Manson, for all his grandiosity, isn't much, either.
Manson didn't even do his own killing. He was the mastermind who conned young, impressionable druggies who lived with him at the Spahn Ranch in California to act out his homicidal obssessions.
Manson's killings were not those of a serial killer. His mindwashed hitsquads killed Mr. and Mrs. Leno LaBianca, who owned a chain of successful grocery stores. The motive seems to be jealousy of their success, and his bizarre idea that the killings would trigger a 'race war' which he called 'Helter Skelter', the name of a Beatles album.
Yes, it was a very colorful and eminently forgettable decade.
Next, Manson's mindwashed murderers killed Sharon Tate,her unborn child, and others present in the home of record producer Terry Melcher.
Motive for the Tate murders seems to be revenge. Manson had visited the home at 10050 Rancho Cielo Drive in Beverly Hills, CA, to promote his bizarre, utterly awful 'music' to Mr. Melcher. Infested with delusions of grandeur, Manson considered himself the next Beethoven and the Beatles combined.
Terry Melcher was the son of actress Doris Day. He resided at that address prior to Sharon Tate. When Melcher declined to promote Manson's music, Manson became more enraged than usual and ordered his nutcase killers to slay everyone in the home for revenge. The did just as they were told, while he remained safe and sound at his squalid, abandoned ranch.
Manson has been said to be the classic paranoid-schizophrenic. When merely crazy he's still dangerous but disorganized.
But when on occasion he becomes organized, he can look people in the eye and convince them he doesn't exist, and then goad them into doing anything.
From what one reads and hears from friends on the island, Nassau's crime problems are to do with street level drug dealers settling business and personal disputes in traditional manner: by shooting one another.
Love triangles on occasion seem to account for some of the mayhem as well.
Gun control will not stop it.
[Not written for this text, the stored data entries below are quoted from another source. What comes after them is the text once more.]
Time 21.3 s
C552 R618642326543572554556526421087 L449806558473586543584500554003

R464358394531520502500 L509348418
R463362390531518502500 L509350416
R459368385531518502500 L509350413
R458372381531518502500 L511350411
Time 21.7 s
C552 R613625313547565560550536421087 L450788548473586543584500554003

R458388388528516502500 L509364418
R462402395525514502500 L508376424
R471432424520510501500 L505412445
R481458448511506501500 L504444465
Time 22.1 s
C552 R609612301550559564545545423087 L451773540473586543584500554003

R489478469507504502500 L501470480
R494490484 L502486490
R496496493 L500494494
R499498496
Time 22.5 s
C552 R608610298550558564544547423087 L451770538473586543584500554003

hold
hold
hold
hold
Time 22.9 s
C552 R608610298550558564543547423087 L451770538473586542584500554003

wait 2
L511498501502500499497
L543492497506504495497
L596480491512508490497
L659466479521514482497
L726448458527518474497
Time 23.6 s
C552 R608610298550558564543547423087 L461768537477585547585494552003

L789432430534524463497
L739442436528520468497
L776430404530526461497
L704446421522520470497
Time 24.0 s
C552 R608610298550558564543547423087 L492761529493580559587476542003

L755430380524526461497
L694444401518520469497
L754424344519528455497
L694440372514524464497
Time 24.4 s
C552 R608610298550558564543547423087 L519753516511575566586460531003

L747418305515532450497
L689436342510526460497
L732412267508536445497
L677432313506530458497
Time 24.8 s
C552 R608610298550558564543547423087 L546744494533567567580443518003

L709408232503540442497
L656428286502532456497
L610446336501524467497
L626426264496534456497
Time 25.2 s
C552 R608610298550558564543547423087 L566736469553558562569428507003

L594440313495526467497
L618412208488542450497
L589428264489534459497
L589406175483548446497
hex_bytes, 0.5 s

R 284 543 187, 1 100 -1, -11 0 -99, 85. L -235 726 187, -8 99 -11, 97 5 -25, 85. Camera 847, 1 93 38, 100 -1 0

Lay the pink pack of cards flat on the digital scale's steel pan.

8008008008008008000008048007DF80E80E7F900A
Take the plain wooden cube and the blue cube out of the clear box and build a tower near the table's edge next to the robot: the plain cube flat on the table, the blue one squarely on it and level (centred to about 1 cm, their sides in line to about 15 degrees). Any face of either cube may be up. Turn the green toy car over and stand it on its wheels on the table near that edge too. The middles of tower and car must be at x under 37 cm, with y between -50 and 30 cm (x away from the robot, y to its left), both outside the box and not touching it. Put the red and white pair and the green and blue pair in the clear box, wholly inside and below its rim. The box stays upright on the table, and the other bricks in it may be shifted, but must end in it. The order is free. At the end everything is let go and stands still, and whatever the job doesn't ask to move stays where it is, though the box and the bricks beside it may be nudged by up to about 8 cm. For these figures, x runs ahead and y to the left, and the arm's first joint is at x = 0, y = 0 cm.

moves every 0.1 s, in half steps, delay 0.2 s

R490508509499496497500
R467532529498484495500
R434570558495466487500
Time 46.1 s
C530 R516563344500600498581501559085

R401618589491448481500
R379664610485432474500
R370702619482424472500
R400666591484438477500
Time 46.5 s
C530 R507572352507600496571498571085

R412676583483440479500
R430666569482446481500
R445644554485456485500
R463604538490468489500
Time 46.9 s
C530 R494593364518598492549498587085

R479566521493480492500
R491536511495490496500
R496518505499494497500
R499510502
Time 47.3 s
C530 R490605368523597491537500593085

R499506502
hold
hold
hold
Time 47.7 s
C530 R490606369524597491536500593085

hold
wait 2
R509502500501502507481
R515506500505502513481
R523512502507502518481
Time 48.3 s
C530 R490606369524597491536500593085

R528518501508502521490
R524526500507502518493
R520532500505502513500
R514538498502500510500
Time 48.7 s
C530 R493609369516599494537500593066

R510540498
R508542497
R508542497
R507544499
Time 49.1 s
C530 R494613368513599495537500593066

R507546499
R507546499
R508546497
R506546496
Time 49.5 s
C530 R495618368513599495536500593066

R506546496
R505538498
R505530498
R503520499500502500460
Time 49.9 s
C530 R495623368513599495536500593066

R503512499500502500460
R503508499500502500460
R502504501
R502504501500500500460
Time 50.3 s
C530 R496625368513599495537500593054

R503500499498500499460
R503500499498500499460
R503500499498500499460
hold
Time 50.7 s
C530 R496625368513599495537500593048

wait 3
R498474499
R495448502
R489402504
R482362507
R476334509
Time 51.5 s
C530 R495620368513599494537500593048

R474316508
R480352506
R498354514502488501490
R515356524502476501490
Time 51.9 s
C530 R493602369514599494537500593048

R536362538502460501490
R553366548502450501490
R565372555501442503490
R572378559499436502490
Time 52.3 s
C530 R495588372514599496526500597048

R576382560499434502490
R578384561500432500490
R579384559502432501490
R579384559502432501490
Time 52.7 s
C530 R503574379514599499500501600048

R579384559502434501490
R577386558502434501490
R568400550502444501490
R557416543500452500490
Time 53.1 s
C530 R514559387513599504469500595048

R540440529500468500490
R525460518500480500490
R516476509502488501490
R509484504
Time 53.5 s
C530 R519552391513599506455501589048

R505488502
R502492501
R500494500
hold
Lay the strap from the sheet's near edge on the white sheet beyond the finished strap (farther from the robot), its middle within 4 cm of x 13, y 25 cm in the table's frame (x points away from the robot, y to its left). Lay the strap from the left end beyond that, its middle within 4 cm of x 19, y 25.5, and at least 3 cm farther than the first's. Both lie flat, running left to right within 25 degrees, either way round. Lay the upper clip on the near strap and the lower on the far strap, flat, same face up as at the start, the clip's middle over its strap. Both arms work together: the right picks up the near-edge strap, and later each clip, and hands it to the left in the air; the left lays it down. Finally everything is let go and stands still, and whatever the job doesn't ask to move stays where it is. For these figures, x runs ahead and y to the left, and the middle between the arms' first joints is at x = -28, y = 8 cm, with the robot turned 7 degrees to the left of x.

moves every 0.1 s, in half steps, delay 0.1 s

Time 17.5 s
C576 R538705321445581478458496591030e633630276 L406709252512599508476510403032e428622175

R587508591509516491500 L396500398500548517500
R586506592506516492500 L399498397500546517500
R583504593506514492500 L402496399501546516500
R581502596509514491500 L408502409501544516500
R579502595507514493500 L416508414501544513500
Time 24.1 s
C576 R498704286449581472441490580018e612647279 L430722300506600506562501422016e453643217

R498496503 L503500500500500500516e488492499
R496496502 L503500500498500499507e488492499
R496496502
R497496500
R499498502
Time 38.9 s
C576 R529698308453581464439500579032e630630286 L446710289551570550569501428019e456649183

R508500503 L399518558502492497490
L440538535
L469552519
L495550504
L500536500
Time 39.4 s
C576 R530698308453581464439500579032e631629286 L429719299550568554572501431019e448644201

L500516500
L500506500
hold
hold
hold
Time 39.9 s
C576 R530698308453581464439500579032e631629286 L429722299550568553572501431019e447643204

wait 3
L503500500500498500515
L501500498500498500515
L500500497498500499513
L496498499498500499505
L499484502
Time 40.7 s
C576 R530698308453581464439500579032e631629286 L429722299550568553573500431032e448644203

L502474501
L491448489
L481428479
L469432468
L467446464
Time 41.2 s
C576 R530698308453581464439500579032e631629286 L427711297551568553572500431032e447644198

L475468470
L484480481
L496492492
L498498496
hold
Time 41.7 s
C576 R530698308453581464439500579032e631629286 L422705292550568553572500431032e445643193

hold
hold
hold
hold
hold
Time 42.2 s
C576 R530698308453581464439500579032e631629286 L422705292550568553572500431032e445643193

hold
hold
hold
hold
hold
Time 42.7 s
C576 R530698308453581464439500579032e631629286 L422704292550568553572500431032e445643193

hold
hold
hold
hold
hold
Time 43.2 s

Criminals will always have all the weapons they need. They laugh at gun laws when they pay any attention to them at all.
Many southern and western states in the US passed Concealed Carry Laws to allow citizens to defend themselves, when they noticed that Florida's crime rate began to drop rapidly subsequent to passing its 1987 CCW law.
Interestingly, serial killers tend to be white males who do not use firearms. Someone tells you about a serial killer who shot his victims, the perp is not likely to be a true serial killer. Serial killers prefer 'hands on' methods such as knives, ligatures, so on so forth.
Mass killers and spree killers use firearms or whatever weapon is at hand.
They're all just bright enough to be dangerous.